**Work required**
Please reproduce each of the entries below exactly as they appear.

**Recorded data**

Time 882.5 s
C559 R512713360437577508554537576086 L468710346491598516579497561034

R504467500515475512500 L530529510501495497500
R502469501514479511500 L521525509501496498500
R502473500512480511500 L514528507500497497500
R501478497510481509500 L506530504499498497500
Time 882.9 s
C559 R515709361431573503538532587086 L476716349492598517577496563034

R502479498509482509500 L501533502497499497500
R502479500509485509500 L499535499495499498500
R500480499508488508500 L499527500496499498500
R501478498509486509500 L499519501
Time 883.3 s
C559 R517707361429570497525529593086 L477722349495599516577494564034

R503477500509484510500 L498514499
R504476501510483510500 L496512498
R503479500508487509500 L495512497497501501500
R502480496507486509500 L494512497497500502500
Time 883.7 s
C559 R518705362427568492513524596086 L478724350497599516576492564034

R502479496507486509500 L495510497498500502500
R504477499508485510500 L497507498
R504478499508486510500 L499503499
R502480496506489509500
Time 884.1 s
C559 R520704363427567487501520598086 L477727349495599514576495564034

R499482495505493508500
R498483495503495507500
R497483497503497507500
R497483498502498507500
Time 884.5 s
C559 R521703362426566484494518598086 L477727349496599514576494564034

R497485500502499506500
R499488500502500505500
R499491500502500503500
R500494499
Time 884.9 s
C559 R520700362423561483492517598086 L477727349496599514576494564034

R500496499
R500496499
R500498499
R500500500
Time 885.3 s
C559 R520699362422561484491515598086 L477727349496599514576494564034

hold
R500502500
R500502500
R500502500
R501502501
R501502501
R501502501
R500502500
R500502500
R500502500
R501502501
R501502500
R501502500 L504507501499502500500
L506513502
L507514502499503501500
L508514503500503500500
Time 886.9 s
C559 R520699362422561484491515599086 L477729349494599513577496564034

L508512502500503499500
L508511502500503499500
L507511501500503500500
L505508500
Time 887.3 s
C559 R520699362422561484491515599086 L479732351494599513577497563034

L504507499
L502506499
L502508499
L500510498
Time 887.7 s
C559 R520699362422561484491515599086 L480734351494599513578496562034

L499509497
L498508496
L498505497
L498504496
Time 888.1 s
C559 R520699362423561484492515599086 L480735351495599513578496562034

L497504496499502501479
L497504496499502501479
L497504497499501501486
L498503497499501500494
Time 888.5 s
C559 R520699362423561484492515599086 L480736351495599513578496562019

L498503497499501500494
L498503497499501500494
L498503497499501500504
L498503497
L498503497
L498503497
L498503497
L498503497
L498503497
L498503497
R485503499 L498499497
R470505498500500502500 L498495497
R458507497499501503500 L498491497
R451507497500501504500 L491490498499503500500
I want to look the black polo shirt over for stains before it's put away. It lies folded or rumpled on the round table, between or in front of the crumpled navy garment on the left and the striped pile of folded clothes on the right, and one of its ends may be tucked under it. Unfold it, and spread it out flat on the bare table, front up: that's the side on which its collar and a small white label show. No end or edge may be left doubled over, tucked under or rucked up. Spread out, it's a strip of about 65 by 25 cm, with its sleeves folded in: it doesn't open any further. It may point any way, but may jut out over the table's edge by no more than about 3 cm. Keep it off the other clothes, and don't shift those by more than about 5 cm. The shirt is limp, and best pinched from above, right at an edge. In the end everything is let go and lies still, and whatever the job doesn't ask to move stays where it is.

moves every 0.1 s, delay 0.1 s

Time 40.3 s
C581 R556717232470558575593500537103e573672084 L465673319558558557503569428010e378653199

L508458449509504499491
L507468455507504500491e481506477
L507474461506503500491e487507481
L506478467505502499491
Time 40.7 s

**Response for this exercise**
Time 882.5 s
C559 R512713360437577508554537576086 L468710346491598516579497561034

R504467500515475512500 L530529510501495497500
R502469501514479511500 L521525509501496498500
R502473500512480511500 L514528507500497497500
R501478497510481509500 L506530504499498497500
Time 882.9 s
C559 R515709361431573503538532587086 L476716349492598517577496563034

R502479498509482509500 L501533502497499497500
R502479500509485509500 L499535499495499498500
R500480499508488508500 L499527500496499498500
R501478498509486509500 L499519501
Time 883.3 s
C559 R517707361429570497525529593086 L477722349495599516577494564034

R503477500509484510500 L498514499
R504476501510483510500 L496512498
R503479500508487509500 L495512497497501501500
R502480496507486509500 L494512497497500502500
Time 883.7 s
C559 R518705362427568492513524596086 L478724350497599516576492564034

R502479496507486509500 L495510497498500502500
R504477499508485510500 L497507498
R504478499508486510500 L499503499
R502480496506489509500
Time 884.1 s
C559 R520704363427567487501520598086 L477727349495599514576495564034

R499482495505493508500
R498483495503495507500
R497483497503497507500
R497483498502498507500
Time 884.5 s
C559 R521703362426566484494518598086 L477727349496599514576494564034

R497485500502499506500
R499488500502500505500
R499491500502500503500
R500494499
Time 884.9 s
C559 R520700362423561483492517598086 L477727349496599514576494564034

R500496499
R500496499
R500498499
R500500500
Time 885.3 s
C559 R520699362422561484491515598086 L477727349496599514576494564034

hold
R500502500
R500502500
R500502500
R501502501
R501502501
R501502501
R500502500
R500502500
R500502500
R501502501
R501502500
R501502500 L504507501499502500500
L506513502
L507514502499503501500
L508514503500503500500
Time 886.9 s
C559 R520699362422561484491515599086 L477729349494599513577496564034

L508512502500503499500
L508511502500503499500
L507511501500503500500
L505508500
Time 887.3 s
C559 R520699362422561484491515599086 L479732351494599513577497563034

L504507499
L502506499
L502508499
L500510498
Time 887.7 s
C559 R520699362422561484491515599086 L480734351494599513578496562034

L499509497
L498508496
L498505497
L498504496
Time 888.1 s
C559 R520699362423561484492515599086 L480735351495599513578496562034

L497504496499502501479
L497504496499502501479
L497504497499501501486
L498503497499501500494
Time 888.5 s
C559 R520699362423561484492515599086 L480736351495599513578496562019

L498503497499501500494
L498503497499501500494
L498503497499501500504
L498503497
L498503497
L498503497
L498503497
L498503497
L498503497
L498503497
R485503499 L498499497
R470505498500500502500 L498495497
R458507497499501503500 L498491497
R451507497500501504500 L491490498499503500500
I want to look the black polo shirt over for stains before it's put away. It lies folded or rumpled on the round table, between or in front of the crumpled navy garment on the left and the striped pile of folded clothes on the right, and one of its ends may be tucked under it. Unfold it, and spread it out flat on the bare table, front up: that's the side on which its collar and a small white label show. No end or edge may be left doubled over, tucked under or rucked up. Spread out, it's a strip of about 65 by 25 cm, with its sleeves folded in: it doesn't open any further. It may point any way, but may jut out over the table's edge by no more than about 3 cm. Keep it off the other clothes, and don't shift those by more than about 5 cm. The shirt is limp, and best pinched from above, right at an edge. In the end everything is let go and lies still, and whatever the job doesn't ask to move stays where it is.

moves every 0.1 s, delay 0.1 s

Time 40.3 s
C581 R556717232470558575593500537103e573672084 L465673319558558557503569428010e378653199

L508458449509504499491
L507468455507504500491e481506477
L507474461506503500491e487507481
L506478467505502499491
Time 40.7 s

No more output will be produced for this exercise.